Ancora più straordinario, ecco il fuggiasco che torna volontariamente indietro, percorrendo tutta la strada stanca da Roma a Colosse per rimettere il collo ancora una volta sotto il giogo. Entrambi gli uomini agivano per motivi cristiani e pensavano di fare un semplice dovere cristiano.
Allora il cristianesimo sanziona la schiavitù? Certamente no; i suoi principi lo tagliano alle radici. Un vangelo, il cui punto di partenza è che tutti gli uomini stiano sullo stesso piano, in quanto amati dall'unico Signore, e redenti dall'unica croce, non può avere posto per una tale istituzione. Una religione che attribuisce la massima importanza alla terribile prerogativa della libertà dell'uomo, perché insiste sulla responsabilità individuale di ogni uomo verso Dio, non può fare i conti con un sistema che trasforma gli uomini in beni mobili.
Pertanto il cristianesimo non può che considerare la schiavitù come peccato contro Dio, e come tradimento verso l'uomo. I principi del Vangelo applicati nella coscienza di una nazione distruggono la schiavitù. Storicamente è vero che, man mano che il cristianesimo è cresciuto, la schiavitù è appassita. Ma il Nuovo Testamento non lo condanna mai direttamente, e regolando la condotta dei padroni cristiani, e riconoscendo gli obblighi degli schiavi cristiani, sembra contemplarne la continuazione, ed essere sordo ai sospiri dei prigionieri.

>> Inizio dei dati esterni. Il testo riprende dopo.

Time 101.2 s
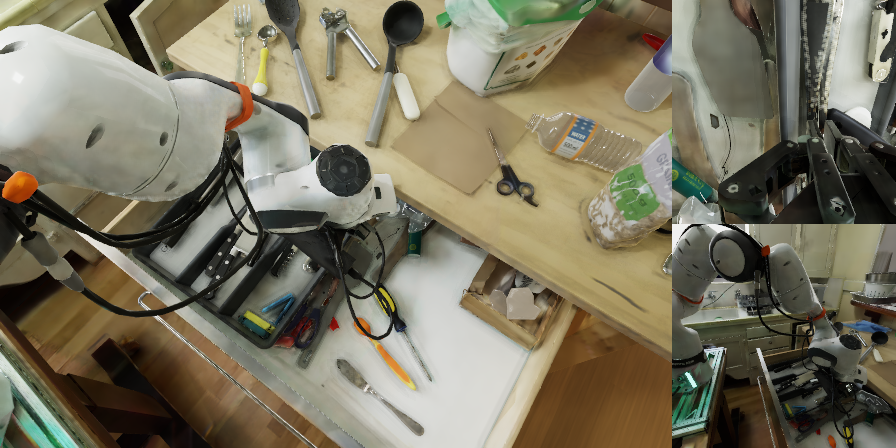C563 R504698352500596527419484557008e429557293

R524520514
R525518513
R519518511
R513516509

Questo atteggiamento probabilmente non era un atto di politica o una questione di saggezza calcolata da parte dell'Apostolo. Senza dubbio vide che il vangelo portava una grande unità in cui tutte le distinzioni erano fuse, e gioiva nel pensare che "in Cristo Gesù non c'è né vincolo né libertà"; ma è meno certo se si aspettasse che la distinzione scomparisse mai dalla vita reale. Potrebbe aver pensato alla schiavitù come ha pensato al sesso, che il fatto sarebbe rimasto, mentre ancora "siamo tutti uno in Cristo Gesù.
"Non è affatto necessario supporre che gli Apostoli vedessero la piena portata delle verità che dovevano predicare, nel loro rapporto con le condizioni sociali. Furono ispirati a dare i principi alla Chiesa. Rimase per i secoli futuri, sotto la guida divina , per comprendere la portata distruttiva e formativa di questi principi.

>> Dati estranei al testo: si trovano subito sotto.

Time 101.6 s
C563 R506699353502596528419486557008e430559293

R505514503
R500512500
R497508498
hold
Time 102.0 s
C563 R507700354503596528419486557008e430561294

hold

Comunque sia, l'atteggiamento del Nuovo Testamento nei confronti della schiavitù è lo stesso di altre istituzioni non cristiane. Porta il lievito, e lo lascia lavorare. Questo atteggiamento è determinato da tre grandi principi. In primo luogo, il messaggio del cristianesimo è in primo luogo agli individui e solo in secondo luogo alla società. Lascia che le unità che ha influenzato influenzino la massa. In secondo luogo, agisce sul sentimento spirituale e morale, e solo dopo e di conseguenza sui fatti o sulle istituzioni.
Terzo, odia la violenza e si affida totalmente alla coscienza illuminata. Quindi si intromette direttamente senza accordi politici o sociali, ma stabilisce principi che li influenzeranno profondamente e li lascia penetrare nella mente generale. Se un male ha bisogno della forza per essere rimosso, non è pronto per essere rimosso. Se deve essere estirpato con la violenza, un po' della radice sarà certamente lasciato e ricrescerà.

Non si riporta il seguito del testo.